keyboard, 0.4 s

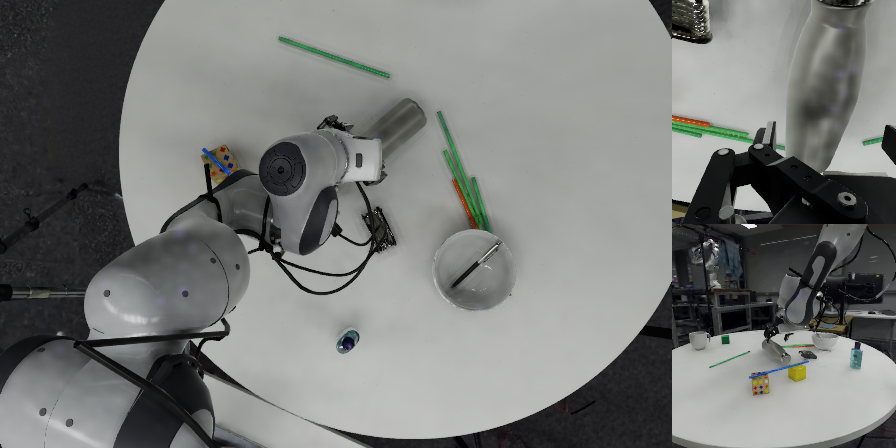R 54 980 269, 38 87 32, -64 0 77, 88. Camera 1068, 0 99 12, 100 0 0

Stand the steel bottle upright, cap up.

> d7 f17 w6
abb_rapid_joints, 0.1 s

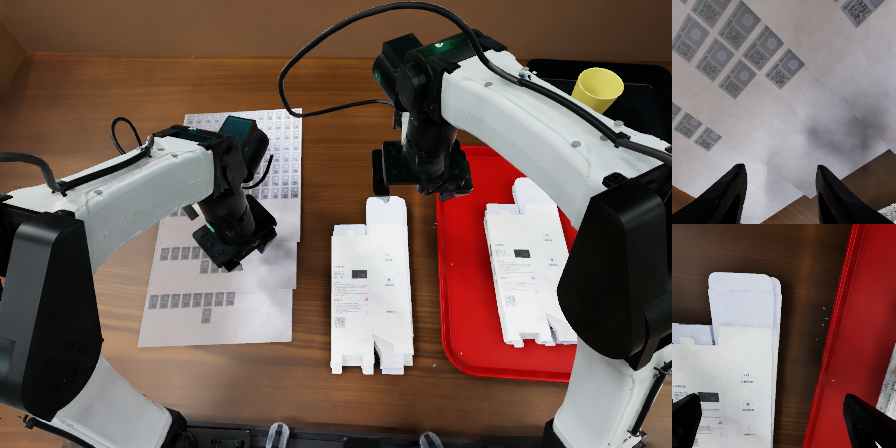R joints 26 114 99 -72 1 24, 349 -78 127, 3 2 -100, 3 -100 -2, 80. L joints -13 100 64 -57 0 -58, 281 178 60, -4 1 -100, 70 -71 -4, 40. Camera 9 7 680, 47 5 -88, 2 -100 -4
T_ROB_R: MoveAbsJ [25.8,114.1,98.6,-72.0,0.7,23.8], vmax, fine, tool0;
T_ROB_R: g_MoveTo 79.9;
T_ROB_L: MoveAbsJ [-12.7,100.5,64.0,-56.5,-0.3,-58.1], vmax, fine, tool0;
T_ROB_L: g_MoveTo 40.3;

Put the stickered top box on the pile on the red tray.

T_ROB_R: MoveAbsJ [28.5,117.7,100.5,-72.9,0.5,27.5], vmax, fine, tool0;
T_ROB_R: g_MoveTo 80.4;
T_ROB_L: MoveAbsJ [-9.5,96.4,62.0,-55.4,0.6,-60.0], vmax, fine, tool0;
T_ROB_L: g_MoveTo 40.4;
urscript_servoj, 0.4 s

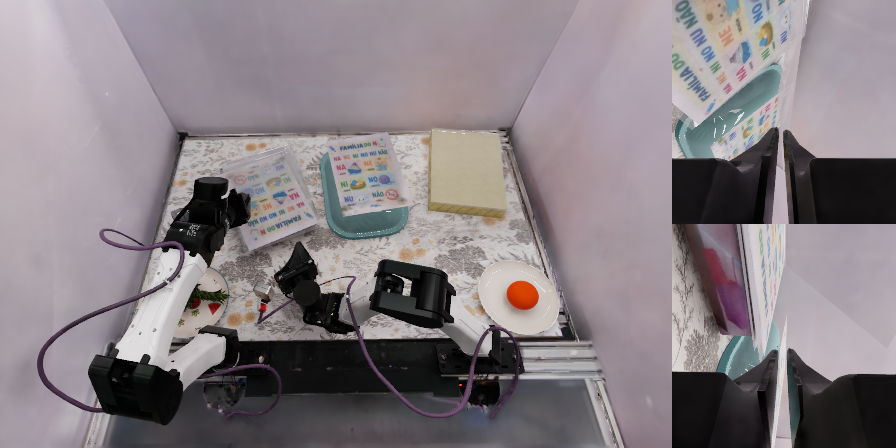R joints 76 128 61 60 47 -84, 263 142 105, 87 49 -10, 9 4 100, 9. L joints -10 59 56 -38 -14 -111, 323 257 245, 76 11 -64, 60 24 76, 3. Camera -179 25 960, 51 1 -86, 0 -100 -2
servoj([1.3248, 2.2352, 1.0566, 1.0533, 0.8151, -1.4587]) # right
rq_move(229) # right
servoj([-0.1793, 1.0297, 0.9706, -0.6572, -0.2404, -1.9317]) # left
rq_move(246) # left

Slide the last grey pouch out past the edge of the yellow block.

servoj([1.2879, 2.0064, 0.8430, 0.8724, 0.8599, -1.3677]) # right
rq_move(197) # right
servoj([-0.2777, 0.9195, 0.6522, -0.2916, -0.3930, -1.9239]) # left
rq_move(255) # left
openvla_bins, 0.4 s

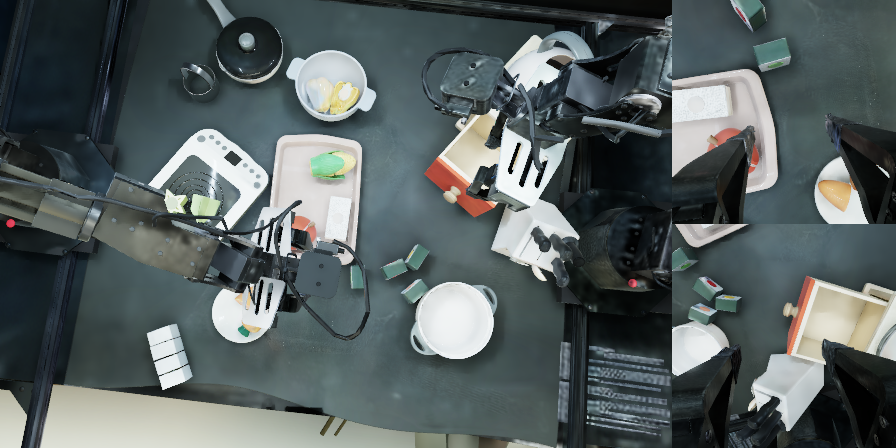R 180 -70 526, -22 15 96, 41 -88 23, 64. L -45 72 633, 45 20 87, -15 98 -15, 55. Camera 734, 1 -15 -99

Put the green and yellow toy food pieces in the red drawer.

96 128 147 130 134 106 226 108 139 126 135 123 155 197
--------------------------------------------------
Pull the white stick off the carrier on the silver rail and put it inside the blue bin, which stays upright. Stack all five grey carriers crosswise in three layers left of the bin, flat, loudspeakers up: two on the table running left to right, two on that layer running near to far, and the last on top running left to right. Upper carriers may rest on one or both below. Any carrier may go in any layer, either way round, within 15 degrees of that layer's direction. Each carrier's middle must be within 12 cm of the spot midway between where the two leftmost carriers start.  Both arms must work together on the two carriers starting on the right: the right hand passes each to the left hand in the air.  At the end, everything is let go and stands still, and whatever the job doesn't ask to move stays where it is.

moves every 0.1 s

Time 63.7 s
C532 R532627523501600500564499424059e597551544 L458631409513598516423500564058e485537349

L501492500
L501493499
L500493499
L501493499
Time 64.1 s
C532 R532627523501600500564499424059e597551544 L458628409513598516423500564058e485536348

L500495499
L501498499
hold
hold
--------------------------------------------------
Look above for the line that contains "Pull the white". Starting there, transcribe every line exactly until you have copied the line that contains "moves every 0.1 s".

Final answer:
Pull the white stick off the carrier on the silver rail and put it inside the blue bin, which stays upright. Stack all five grey carriers crosswise in three layers left of the bin, flat, loudspeakers up: two on the table running left to right, two on that layer running near to far, and the last on top running left to right. Upper carriers may rest on one or both below. Any carrier may go in any layer, either way round, within 15 degrees of that layer's direction. Each carrier's middle must be within 12 cm of the spot midway between where the two leftmost carriers start.  Both arms must work together on the two carriers starting on the right: the right hand passes each to the left hand in the air.  At the end, everything is let go and stands still, and whatever the job doesn't ask to move stays where it is.

moves every 0.1 s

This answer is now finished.